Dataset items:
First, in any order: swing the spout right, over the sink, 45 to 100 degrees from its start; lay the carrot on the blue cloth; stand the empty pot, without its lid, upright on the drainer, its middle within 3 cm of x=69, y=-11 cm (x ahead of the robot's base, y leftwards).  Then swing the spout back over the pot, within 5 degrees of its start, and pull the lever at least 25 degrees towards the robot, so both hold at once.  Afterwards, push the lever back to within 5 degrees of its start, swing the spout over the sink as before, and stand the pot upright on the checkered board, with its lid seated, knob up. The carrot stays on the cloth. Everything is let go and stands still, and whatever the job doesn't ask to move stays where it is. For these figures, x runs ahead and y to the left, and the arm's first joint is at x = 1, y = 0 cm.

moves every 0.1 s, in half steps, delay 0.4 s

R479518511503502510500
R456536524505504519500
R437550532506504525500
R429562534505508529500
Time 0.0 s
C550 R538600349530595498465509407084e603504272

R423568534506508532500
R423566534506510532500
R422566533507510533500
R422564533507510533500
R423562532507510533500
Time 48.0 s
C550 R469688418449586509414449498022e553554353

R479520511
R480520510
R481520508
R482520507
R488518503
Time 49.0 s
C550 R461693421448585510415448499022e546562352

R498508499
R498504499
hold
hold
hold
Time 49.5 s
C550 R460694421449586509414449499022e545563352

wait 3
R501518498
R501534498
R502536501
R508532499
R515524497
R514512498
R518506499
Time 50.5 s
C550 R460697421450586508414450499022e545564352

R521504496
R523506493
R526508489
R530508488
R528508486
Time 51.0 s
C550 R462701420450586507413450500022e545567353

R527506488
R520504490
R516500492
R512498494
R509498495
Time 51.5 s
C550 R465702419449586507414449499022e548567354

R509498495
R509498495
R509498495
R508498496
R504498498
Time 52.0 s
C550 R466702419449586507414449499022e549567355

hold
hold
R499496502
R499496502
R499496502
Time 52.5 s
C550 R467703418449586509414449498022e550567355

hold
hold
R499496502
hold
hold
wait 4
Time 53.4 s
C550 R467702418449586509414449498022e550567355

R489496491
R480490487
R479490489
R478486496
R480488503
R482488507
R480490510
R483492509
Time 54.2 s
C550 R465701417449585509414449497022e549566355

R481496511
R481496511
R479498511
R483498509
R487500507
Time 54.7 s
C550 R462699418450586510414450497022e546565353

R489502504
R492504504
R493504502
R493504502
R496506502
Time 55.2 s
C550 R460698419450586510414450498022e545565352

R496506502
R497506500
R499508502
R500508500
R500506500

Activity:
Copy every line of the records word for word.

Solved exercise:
First, in any order: swing the spout right, over the sink, 45 to 100 degrees from its start; lay the carrot on the blue cloth; stand the empty pot, without its lid, upright on the drainer, its middle within 3 cm of x=69, y=-11 cm (x ahead of the robot's base, y leftwards).  Then swing the spout back over the pot, within 5 degrees of its start, and pull the lever at least 25 degrees towards the robot, so both hold at once.  Afterwards, push the lever back to within 5 degrees of its start, swing the spout over the sink as before, and stand the pot upright on the checkered board, with its lid seated, knob up. The carrot stays on the cloth. Everything is let go and stands still, and whatever the job doesn't ask to move stays where it is. For these figures, x runs ahead and y to the left, and the arm's first joint is at x = 1, y = 0 cm.

moves every 0.1 s, in half steps, delay 0.4 s

R479518511503502510500
R456536524505504519500
R437550532506504525500
R429562534505508529500
Time 0.0 s
C550 R538600349530595498465509407084e603504272

R423568534506508532500
R423566534506510532500
R422566533507510533500
R422564533507510533500
R423562532507510533500
Time 48.0 s
C550 R469688418449586509414449498022e553554353

R479520511
R480520510
R481520508
R482520507
R488518503
Time 49.0 s
C550 R461693421448585510415448499022e546562352

R498508499
R498504499
hold
hold
hold
Time 49.5 s
C550 R460694421449586509414449499022e545563352

wait 3
R501518498
R501534498
R502536501
R508532499
R515524497
R514512498
R518506499
Time 50.5 s
C550 R460697421450586508414450499022e545564352

R521504496
R523506493
R526508489
R530508488
R528508486
Time 51.0 s
C550 R462701420450586507413450500022e545567353

R527506488
R520504490
R516500492
R512498494
R509498495
Time 51.5 s
C550 R465702419449586507414449499022e548567354

R509498495
R509498495
R509498495
R508498496
R504498498
Time 52.0 s
C550 R466702419449586507414449499022e549567355

hold
hold
R499496502
R499496502
R499496502
Time 52.5 s
C550 R467703418449586509414449498022e550567355

hold
hold
R499496502
hold
hold
wait 4
Time 53.4 s
C550 R467702418449586509414449498022e550567355

R489496491
R480490487
R479490489
R478486496
R480488503
R482488507
R480490510
R483492509
Time 54.2 s
C550 R465701417449585509414449497022e549566355

R481496511
R481496511
R479498511
R483498509
R487500507
Time 54.7 s
C550 R462699418450586510414450497022e546565353

R489502504
R492504504
R493504502
R493504502
R496506502
Time 55.2 s
C550 R460698419450586510414450498022e545565352

R496506502
R497506500
R499508502
R500508500
R500506500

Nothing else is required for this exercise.